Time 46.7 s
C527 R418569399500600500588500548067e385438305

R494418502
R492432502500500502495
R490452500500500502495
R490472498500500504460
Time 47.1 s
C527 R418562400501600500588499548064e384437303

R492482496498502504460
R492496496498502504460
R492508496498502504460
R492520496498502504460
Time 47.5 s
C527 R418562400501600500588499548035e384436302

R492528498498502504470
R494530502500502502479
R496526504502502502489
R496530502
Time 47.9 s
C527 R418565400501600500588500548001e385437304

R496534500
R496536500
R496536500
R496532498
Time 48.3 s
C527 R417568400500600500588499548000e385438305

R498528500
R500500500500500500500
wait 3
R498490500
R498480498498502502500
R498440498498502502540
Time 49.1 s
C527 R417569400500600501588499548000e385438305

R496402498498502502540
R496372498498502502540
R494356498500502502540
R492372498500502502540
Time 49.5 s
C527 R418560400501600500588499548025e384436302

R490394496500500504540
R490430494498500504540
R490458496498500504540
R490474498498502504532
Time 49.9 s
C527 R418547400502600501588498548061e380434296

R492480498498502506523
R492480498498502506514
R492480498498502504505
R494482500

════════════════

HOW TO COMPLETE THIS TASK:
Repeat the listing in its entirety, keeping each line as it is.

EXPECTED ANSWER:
Time 46.7 s
C527 R418569399500600500588500548067e385438305

R494418502
R492432502500500502495
R490452500500500502495
R490472498500500504460
Time 47.1 s
C527 R418562400501600500588499548064e384437303

R492482496498502504460
R492496496498502504460
R492508496498502504460
R492520496498502504460
Time 47.5 s
C527 R418562400501600500588499548035e384436302

R492528498498502504470
R494530502500502502479
R496526504502502502489
R496530502
Time 47.9 s
C527 R418565400501600500588500548001e385437304

R496534500
R496536500
R496536500
R496532498
Time 48.3 s
C527 R417568400500600500588499548000e385438305

R498528500
R500500500500500500500
wait 3
R498490500
R498480498498502502500
R498440498498502502540
Time 49.1 s
C527 R417569400500600501588499548000e385438305

R496402498498502502540
R496372498498502502540
R494356498500502502540
R492372498500502502540
Time 49.5 s
C527 R418560400501600500588499548025e384436302

R490394496500500504540
R490430494498500504540
R490458496498500504540
R490474498498502504532
Time 49.9 s
C527 R418547400502600501588498548061e380434296

R492480498498502506523
R492480498498502506514
R492480498498502504505
R494482500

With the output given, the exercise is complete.